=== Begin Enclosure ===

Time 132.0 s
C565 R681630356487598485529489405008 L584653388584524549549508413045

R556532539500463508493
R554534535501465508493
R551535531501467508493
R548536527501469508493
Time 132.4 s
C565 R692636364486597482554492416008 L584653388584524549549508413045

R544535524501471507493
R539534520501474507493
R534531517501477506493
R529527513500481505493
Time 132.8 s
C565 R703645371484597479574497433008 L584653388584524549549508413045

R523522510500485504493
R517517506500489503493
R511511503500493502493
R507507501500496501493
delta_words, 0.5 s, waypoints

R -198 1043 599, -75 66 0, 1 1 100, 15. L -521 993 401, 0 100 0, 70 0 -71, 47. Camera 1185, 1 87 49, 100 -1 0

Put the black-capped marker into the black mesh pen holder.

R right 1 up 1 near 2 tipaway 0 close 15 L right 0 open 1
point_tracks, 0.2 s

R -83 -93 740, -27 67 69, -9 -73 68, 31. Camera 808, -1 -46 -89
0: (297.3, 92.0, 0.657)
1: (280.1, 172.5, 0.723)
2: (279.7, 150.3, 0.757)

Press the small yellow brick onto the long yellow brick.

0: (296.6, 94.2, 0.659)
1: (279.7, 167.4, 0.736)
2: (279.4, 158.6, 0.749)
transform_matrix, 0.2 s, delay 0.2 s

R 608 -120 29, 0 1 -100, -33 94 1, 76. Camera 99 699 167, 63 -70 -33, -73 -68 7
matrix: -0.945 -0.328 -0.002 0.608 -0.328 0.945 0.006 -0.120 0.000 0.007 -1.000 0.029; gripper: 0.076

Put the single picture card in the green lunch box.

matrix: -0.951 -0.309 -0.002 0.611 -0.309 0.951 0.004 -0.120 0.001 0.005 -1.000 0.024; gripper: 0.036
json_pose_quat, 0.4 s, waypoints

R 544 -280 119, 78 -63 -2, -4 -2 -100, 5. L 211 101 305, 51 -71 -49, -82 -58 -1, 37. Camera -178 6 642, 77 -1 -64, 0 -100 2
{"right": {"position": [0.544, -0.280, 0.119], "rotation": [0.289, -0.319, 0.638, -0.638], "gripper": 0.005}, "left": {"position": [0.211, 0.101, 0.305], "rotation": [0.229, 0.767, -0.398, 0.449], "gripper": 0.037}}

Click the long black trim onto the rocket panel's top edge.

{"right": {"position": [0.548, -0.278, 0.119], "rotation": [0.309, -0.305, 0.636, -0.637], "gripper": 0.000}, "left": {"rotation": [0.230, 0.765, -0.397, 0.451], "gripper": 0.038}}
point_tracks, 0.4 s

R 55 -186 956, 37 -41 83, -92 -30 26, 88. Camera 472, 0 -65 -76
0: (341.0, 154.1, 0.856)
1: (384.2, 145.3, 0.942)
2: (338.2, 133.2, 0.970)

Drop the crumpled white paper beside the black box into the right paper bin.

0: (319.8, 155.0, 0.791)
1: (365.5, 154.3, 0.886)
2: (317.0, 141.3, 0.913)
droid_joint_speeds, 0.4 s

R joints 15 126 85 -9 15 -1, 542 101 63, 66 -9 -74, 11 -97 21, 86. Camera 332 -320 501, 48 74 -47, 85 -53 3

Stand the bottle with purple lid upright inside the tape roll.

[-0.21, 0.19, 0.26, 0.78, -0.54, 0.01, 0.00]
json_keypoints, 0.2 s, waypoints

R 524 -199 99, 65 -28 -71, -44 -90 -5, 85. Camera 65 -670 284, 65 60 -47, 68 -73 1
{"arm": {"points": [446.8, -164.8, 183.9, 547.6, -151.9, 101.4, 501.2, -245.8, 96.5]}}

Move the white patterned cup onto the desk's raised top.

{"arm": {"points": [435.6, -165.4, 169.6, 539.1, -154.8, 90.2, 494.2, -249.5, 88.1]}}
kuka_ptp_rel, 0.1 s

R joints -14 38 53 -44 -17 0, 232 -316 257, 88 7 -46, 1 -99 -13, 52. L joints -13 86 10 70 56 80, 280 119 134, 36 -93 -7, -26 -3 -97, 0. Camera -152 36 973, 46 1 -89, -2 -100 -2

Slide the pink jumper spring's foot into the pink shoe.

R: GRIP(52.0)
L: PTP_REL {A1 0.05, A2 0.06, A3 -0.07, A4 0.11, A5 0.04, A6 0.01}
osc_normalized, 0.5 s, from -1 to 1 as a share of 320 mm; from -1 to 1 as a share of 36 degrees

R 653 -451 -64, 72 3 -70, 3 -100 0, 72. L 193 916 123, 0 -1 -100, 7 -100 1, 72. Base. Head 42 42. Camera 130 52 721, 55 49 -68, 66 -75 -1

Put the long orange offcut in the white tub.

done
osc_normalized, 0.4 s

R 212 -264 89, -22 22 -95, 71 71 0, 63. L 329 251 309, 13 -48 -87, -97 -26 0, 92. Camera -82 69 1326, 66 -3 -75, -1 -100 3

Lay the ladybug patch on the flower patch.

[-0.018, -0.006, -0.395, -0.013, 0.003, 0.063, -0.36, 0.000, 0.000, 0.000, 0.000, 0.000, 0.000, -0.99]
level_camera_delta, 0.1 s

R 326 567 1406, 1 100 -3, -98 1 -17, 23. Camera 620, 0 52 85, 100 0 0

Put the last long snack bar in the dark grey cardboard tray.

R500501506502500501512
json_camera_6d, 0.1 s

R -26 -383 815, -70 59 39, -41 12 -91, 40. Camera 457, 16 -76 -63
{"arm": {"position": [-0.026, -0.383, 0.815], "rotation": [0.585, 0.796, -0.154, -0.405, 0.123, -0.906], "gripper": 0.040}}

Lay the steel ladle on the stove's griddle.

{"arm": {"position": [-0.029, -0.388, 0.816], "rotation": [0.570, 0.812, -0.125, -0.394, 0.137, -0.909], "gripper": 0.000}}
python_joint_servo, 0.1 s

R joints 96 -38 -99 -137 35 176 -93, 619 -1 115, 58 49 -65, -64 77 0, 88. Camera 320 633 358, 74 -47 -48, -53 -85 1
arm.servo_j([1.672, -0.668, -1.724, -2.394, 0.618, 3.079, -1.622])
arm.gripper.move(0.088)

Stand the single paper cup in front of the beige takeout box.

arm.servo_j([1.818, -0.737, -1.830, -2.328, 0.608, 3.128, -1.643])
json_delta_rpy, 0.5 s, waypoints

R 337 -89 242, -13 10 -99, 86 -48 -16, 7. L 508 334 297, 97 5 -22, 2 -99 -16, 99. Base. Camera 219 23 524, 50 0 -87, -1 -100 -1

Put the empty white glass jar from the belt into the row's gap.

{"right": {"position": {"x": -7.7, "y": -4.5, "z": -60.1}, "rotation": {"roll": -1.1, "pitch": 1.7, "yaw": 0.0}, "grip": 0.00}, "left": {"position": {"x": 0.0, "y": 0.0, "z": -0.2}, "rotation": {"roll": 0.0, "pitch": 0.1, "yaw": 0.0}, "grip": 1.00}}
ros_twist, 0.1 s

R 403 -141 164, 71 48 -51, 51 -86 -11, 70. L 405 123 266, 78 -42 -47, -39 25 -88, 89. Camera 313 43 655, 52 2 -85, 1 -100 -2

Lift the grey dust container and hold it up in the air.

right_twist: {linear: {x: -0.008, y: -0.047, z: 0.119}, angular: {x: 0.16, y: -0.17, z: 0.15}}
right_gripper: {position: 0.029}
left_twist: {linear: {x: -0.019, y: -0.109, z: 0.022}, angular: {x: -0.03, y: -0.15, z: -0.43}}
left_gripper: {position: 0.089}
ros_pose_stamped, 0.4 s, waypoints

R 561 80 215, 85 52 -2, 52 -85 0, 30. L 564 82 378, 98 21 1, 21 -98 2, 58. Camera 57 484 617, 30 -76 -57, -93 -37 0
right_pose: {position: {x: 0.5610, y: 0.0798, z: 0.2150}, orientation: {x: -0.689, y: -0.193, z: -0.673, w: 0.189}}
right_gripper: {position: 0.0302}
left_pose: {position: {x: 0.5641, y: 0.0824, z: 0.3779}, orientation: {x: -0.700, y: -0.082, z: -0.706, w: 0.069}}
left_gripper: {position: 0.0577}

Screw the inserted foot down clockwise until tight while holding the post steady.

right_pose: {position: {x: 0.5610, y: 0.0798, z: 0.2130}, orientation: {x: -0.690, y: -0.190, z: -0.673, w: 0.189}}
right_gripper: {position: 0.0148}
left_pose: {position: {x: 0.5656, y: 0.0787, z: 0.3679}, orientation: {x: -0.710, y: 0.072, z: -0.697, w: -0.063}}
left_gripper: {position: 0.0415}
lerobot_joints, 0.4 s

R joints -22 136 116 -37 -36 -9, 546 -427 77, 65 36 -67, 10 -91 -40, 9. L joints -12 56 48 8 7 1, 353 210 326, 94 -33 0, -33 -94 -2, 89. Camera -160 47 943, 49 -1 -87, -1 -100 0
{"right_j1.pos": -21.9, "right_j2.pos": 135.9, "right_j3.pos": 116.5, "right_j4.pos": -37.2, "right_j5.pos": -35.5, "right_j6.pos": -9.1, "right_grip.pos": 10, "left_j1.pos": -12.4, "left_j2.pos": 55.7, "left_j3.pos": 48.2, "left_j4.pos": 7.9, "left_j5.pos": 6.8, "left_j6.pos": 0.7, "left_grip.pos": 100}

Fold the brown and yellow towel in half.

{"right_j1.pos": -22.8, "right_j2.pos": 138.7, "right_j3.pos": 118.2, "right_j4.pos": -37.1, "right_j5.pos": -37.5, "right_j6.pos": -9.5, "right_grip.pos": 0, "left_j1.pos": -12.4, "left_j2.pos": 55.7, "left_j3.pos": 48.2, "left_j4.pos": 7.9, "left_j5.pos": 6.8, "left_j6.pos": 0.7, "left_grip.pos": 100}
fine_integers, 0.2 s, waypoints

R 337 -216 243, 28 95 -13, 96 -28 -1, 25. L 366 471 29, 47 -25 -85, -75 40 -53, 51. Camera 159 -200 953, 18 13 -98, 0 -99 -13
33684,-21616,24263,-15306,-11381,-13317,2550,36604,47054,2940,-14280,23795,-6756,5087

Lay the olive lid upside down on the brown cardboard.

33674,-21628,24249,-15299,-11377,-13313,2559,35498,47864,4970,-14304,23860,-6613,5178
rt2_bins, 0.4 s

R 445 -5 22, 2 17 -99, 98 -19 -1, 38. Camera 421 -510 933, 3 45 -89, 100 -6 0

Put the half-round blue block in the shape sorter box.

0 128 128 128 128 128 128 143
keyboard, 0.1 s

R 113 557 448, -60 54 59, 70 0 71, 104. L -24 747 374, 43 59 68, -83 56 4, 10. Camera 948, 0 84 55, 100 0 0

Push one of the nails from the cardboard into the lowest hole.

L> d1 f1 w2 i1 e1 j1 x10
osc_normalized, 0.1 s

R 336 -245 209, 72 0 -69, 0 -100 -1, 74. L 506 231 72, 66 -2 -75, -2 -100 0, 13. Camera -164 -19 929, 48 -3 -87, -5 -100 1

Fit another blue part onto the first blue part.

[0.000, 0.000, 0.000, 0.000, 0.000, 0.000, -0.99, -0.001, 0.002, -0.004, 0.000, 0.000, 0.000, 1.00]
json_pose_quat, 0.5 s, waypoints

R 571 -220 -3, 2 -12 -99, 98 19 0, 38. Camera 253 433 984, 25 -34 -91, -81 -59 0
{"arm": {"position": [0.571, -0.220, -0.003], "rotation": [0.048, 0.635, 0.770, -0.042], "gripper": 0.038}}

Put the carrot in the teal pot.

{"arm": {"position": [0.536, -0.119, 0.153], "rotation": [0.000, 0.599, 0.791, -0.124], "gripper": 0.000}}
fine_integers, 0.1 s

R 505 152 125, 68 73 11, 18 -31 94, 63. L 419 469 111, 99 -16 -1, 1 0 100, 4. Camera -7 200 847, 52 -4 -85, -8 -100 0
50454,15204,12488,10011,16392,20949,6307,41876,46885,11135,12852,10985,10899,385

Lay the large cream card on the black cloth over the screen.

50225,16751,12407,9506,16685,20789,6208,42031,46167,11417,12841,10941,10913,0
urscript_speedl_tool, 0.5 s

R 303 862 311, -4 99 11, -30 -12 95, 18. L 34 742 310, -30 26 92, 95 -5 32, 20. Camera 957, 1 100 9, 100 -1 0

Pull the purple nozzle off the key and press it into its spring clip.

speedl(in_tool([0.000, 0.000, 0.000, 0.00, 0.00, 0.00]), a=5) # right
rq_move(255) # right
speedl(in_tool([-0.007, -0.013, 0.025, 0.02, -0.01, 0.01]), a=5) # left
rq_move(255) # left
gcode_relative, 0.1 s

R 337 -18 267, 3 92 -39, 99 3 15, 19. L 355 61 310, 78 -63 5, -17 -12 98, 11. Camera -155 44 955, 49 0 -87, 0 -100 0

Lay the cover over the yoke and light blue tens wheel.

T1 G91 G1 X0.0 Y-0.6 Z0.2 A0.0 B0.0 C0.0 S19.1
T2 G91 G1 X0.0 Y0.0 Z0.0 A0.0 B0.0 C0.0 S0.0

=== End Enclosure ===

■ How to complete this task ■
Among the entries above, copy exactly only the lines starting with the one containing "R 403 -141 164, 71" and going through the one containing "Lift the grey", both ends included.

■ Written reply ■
R 403 -141 164, 71 48 -51, 51 -86 -11, 70. L 405 123 266, 78 -42 -47, -39 25 -88, 89. Camera 313 43 655, 52 2 -85, 1 -100 -2

Lift the grey dust container and hold it up in the air.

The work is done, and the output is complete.